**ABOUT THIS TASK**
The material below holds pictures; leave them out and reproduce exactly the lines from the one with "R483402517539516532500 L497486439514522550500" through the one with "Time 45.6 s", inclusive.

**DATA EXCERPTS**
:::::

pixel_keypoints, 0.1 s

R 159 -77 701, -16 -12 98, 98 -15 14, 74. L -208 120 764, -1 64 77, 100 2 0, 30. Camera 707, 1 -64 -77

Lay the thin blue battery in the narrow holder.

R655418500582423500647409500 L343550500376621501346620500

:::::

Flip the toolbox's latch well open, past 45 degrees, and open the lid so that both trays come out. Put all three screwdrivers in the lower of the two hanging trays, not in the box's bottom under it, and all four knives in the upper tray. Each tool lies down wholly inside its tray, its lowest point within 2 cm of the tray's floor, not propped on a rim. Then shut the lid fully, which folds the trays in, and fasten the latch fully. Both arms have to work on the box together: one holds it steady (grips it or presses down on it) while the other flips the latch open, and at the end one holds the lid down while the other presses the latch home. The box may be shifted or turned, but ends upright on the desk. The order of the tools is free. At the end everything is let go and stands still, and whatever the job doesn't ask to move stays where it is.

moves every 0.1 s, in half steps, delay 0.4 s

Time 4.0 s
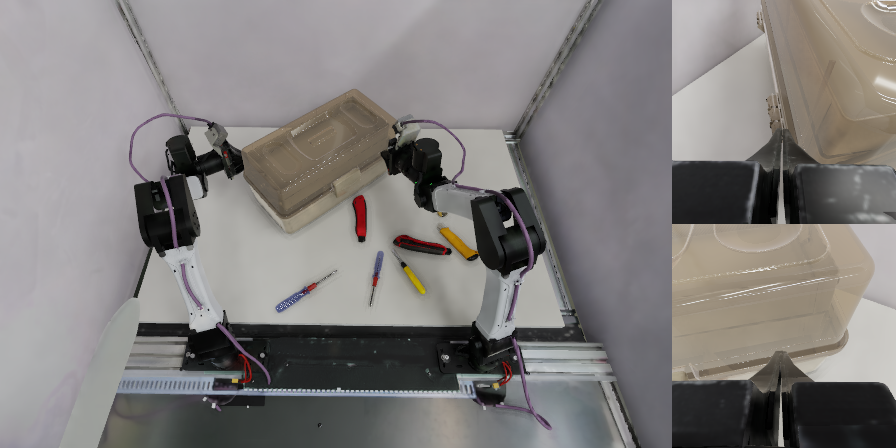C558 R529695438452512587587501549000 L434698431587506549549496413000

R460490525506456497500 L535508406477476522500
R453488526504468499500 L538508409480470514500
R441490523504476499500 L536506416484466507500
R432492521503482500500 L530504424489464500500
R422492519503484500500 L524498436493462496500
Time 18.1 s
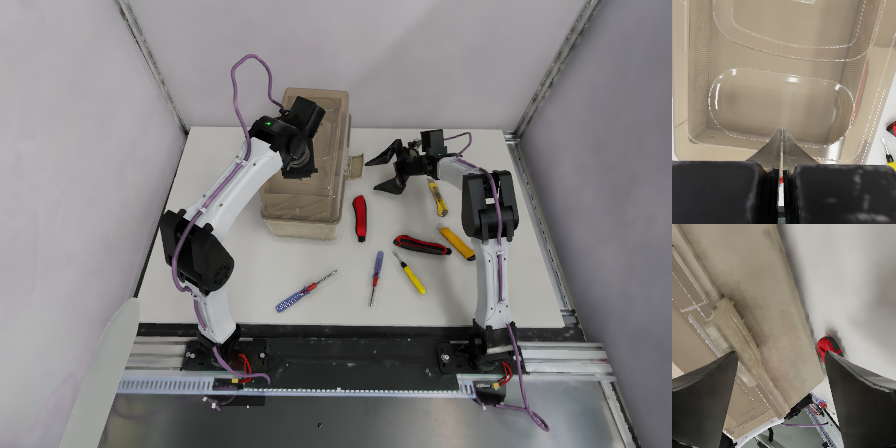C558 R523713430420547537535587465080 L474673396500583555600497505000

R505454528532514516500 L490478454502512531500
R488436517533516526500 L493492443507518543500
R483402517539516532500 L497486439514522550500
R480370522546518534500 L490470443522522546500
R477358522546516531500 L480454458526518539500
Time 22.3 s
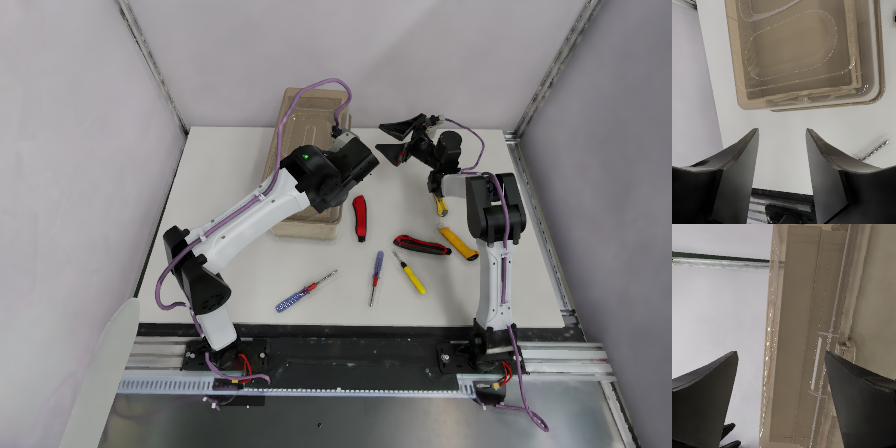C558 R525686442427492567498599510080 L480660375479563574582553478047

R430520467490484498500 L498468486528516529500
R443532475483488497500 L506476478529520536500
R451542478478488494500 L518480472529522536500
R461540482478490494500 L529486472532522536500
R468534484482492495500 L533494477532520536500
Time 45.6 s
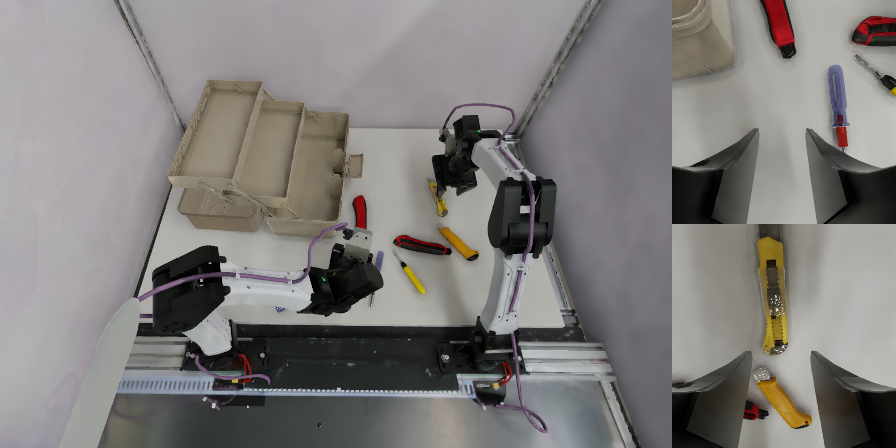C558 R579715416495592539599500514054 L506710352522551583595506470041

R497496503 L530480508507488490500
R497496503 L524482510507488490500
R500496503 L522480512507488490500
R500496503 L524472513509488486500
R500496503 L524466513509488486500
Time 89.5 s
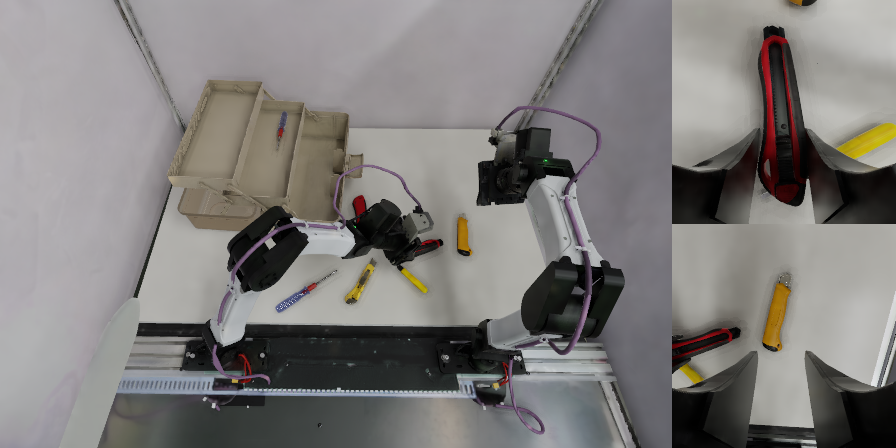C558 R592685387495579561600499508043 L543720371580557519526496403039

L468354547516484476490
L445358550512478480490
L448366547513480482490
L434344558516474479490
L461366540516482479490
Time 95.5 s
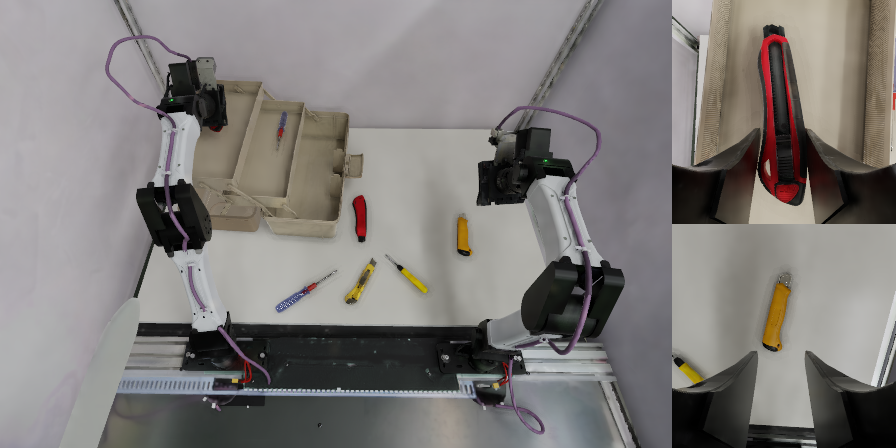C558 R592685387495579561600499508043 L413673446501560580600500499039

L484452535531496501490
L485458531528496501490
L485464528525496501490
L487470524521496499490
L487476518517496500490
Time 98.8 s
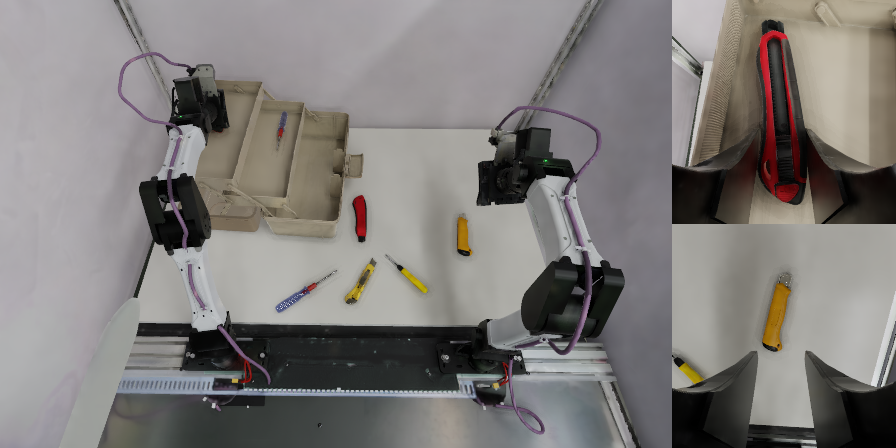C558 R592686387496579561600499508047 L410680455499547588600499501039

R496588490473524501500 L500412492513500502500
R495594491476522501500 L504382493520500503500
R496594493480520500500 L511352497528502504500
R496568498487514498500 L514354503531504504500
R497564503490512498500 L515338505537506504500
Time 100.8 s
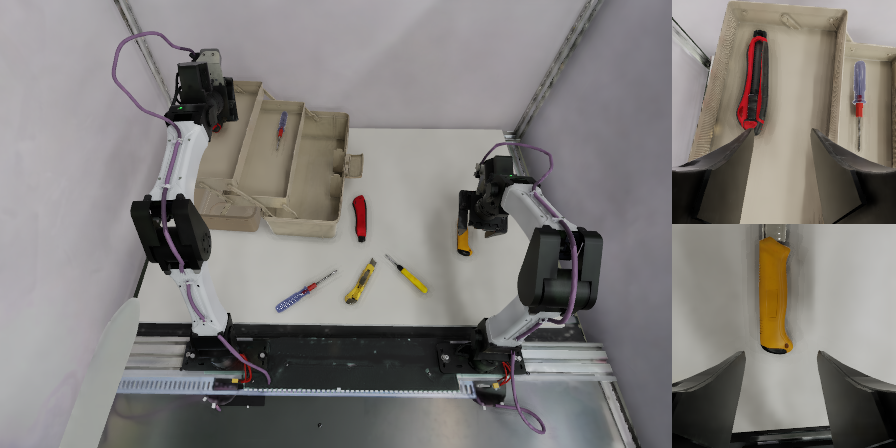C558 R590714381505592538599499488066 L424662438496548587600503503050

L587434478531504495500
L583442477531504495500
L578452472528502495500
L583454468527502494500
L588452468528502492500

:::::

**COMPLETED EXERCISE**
R483402517539516532500 L497486439514522550500
R480370522546518534500 L490470443522522546500
R477358522546516531500 L480454458526518539500
Time 22.3 s
C558 R525686442427492567498599510080 L480660375479563574582553478047

R430520467490484498500 L498468486528516529500
R443532475483488497500 L506476478529520536500
R451542478478488494500 L518480472529522536500
R461540482478490494500 L529486472532522536500
R468534484482492495500 L533494477532520536500
Time 45.6 s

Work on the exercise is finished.